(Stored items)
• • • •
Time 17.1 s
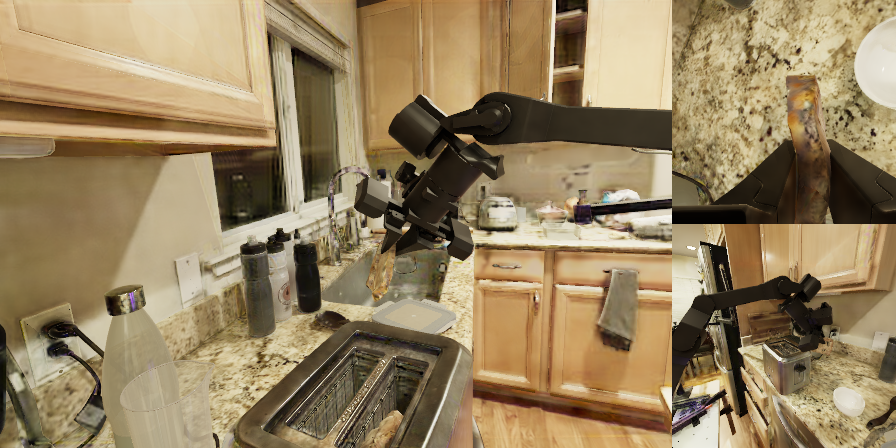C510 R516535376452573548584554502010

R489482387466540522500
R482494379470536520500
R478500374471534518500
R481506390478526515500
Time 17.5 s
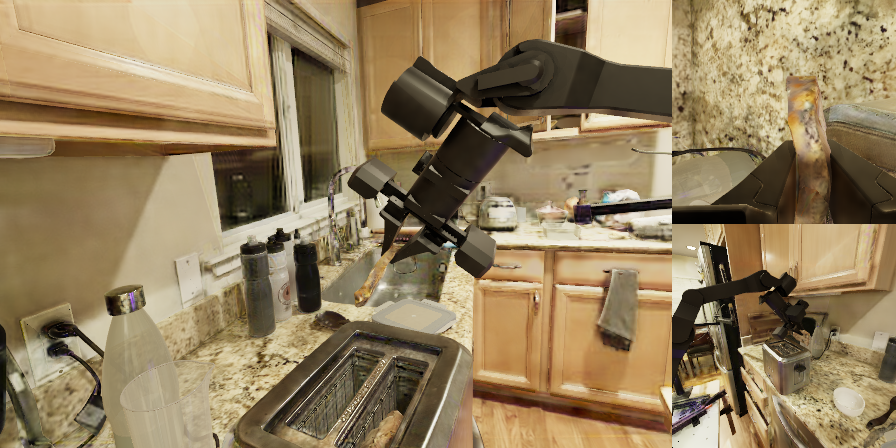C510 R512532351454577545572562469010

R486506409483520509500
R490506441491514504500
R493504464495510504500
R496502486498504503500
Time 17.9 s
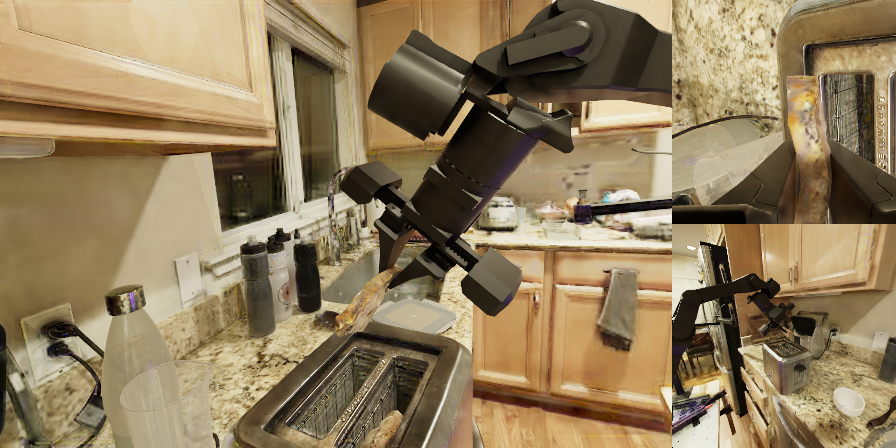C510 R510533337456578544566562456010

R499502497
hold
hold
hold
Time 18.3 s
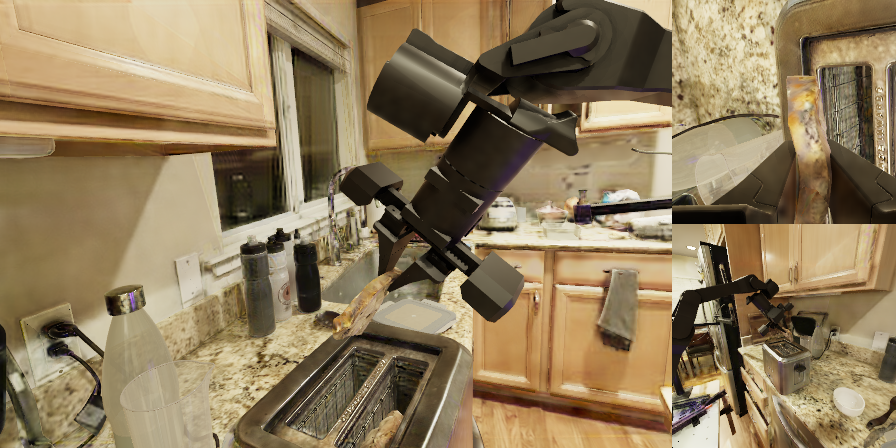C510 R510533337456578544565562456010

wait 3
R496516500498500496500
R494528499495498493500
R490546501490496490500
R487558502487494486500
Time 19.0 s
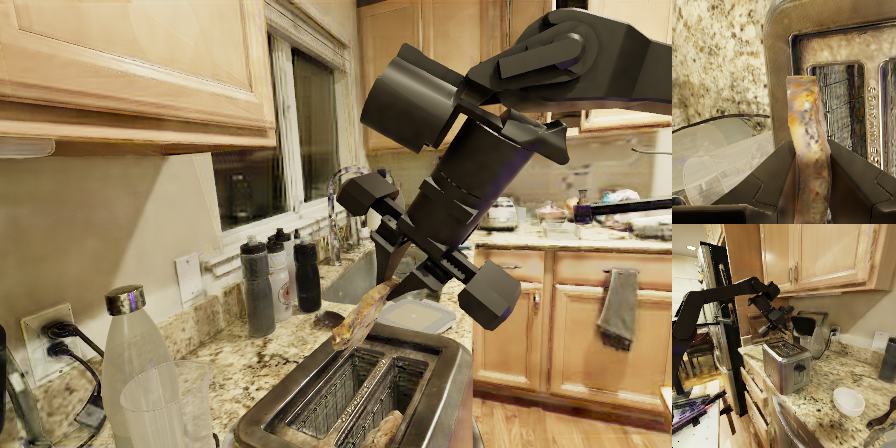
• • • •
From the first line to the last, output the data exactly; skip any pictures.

Time 17.1 s
C510 R516535376452573548584554502010

R489482387466540522500
R482494379470536520500
R478500374471534518500
R481506390478526515500
Time 17.5 s
C510 R512532351454577545572562469010

R486506409483520509500
R490506441491514504500
R493504464495510504500
R496502486498504503500
Time 17.9 s
C510 R510533337456578544566562456010

R499502497
hold
hold
hold
Time 18.3 s
C510 R510533337456578544565562456010

wait 3
R496516500498500496500
R494528499495498493500
R490546501490496490500
R487558502487494486500
Time 19.0 s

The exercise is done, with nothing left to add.